Today, I want to pick up on an article I saw on 8 February in the Straits Times titled 'Children learn better from people than screens'.

In the article, the writer (Vanessa LoBue, who is an assistant professor of psychology at Rutgers University Newark) quotes a report from the US, whereas from 2011 to 2013 the number of children using mobile devices on a daily basis has more than doubled from 8% to 17%. When I go to a shopping mall and see the amount of children who are 'hooked to a smart tab/phone' in a stroller, I would dare to guess, that since 2013 this number has at least doubled again!

I often wonder, why parents do this. Is it to keep the kids entertained so that they can shop in peace? Is it to make the kids 'smarter'?
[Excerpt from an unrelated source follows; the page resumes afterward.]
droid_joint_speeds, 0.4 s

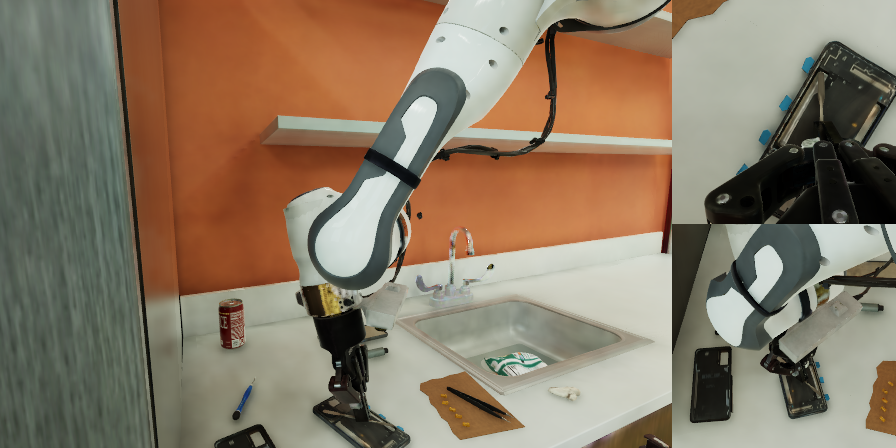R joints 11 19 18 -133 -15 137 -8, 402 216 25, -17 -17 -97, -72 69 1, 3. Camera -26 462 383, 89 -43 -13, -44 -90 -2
It goes without saying that once the parents take the devices away, then the peace is gone, as the children love this way of passive entertainment. Where does this lead? But I'm going off on a tangent here, this is a topic for another blog.

It is important what you let your children watch!

Back to this study... I summarize a few of the main points I took out of this article and add some of my comments:

  • Infants don't learn from screens - as easy as that.

Dad and baby spending some quality time together

So speak to your infants and play with them. Show them your love by spending time with them, hugging them and engaging with them. That is

how they learn!

  • Match content with the viewer: don't show programs made for adults to kids

Pre-schoolers need pre-schoolers content in order to learn from it. If they don't understand a show, they might 'learn' the wrong stuff. As a matter of fact, it even lowers academic skills in pre-school children, based on this study!

  • Time is of the essence: don't keep the TV on in the background all day long

Kids get distracted by having the TV on. The quality of their play deteriorates, and so do other aspects of their development. Choose the program you let the kids watch, and then switch it off. They eyes will also be thankful for that! And I'm not even talking about the little bodies that need to be in motion (and not sitting in front of a screen all day).

  • Screens are not a replacement for learning form parents or peers

Learning the traditional way seemed to have always been the most effective medium for infants and young children.

I encourage all parents to follow these guidelines for the benefit of the children... although it might be difficult at times. Nothing replaces you as the teacher for your tiny and little ones, especially not screens, and especially not for longer periods of time.